Offshore havens and creative accounting

The most recent uproar over corporate tax evasion centered on Apple, Inc. this spring, with CEO Tim Cook forced to testify in front of the Senate Permanent Subcommittee on Investigations in May. The company, which paid $6 billion in U.S. taxes in 2012, was accused of sheltering billions in revenue using “highly questionable” offshore entities. According to the Senate subcommittee, the California-based tech behemoth, which reaps two-thirds of its revenue from outside of the U.S., funneled some of its vast profits through Irish subsidiaries. These subsidiaries, through various legal quirks, business designations and incentives, effectively had no tax jurisdiction anywhere. As noted in May by The Guardian, one Irish subsidiary brought in $22 billion of pre-tax earnings in 2011, but was taxed at a rate of just 0.05 percent – far below the statutory corporate rate of 12.5 percent on the Emerald Isle. Apple received some bad press as a result of the hearings, but looks to have escaped any real fallout. Its tax strategy was cleared by the Securities and Exchange Commission in early October.

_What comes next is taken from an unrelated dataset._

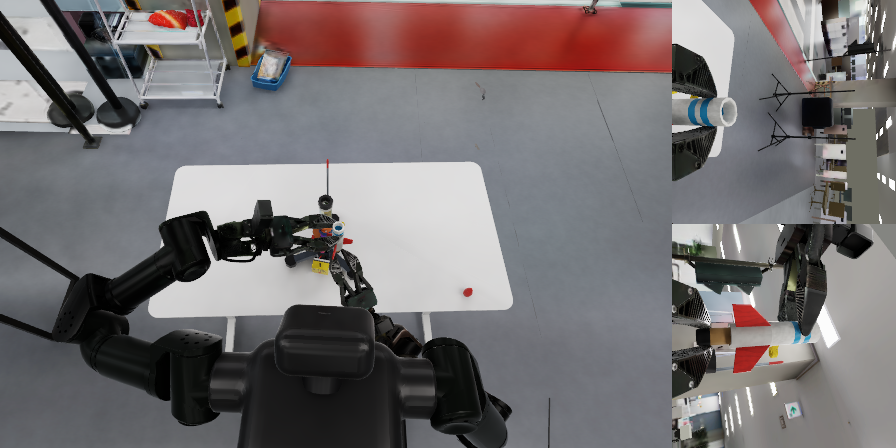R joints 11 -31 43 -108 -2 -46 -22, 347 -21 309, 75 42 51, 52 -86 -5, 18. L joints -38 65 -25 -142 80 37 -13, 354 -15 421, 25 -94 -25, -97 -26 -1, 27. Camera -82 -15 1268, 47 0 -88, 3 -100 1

Complicated international transactions are just one of the “questionable” – but entirely legal – tactics used by large companies to reduce their effective tax rate. As last week’s USA Today report points out, companies that face a loss do not have to pay taxes. But depending on how certain calculations are done, companies can also push their effective rate below zero and accrue tax credits that can be applied to future profitable years. Indeed, the government’s Byzantine tax code is another contributing factor to effective tax rates that are far below statutory ones. With a little creativity, accounting departments can use the myriad of loopholes and hidden credits to their company’s advantage while remaining well within the bounds of the law. In fact, it is a fairly common occurrence for corporate America to dodge the taxman altogether. According to a 2008 GAO report, 55 percent of all large U.S. corporations had no tax liability in at least one year between 1998 and 2005. The Department of Treasury estimates that special exemptions and credits used by corporations cost the government $181 billion in lost tax revenue in 2011. The same measures are also available to some individuals (including non-incorporated businesses) and lowered the tax haul by a further $125 billion in the same year.

Need for debate, reform

It should be noted that TriplePundit is not arguing for or against specific tax measures or reforms. There are certainly benefits to tax credits and other exceptions when they are used to effectively shield fledgling industries and help small businesses grow. The debate over tax reform is as vociferous as it is complicated and dynamic, and there are no guaranteed outcomes from any proposed reform. But, if we engage in a debate without transparent facts – or by looking at only what is “on the books” instead of what happens in reality –  we are guaranteed to fail.

It is unfortunate that at just the time that this transparent debate is needed most, it is also seemingly impossible. With another budget showdown set for January and the elusive “Grand Bargain” all but dead, any major changes look to be off the table for the foreseeable future. Perhaps more than ever, it is worth asking: exactly how much longer can we really afford to abide by “business-as-usual”?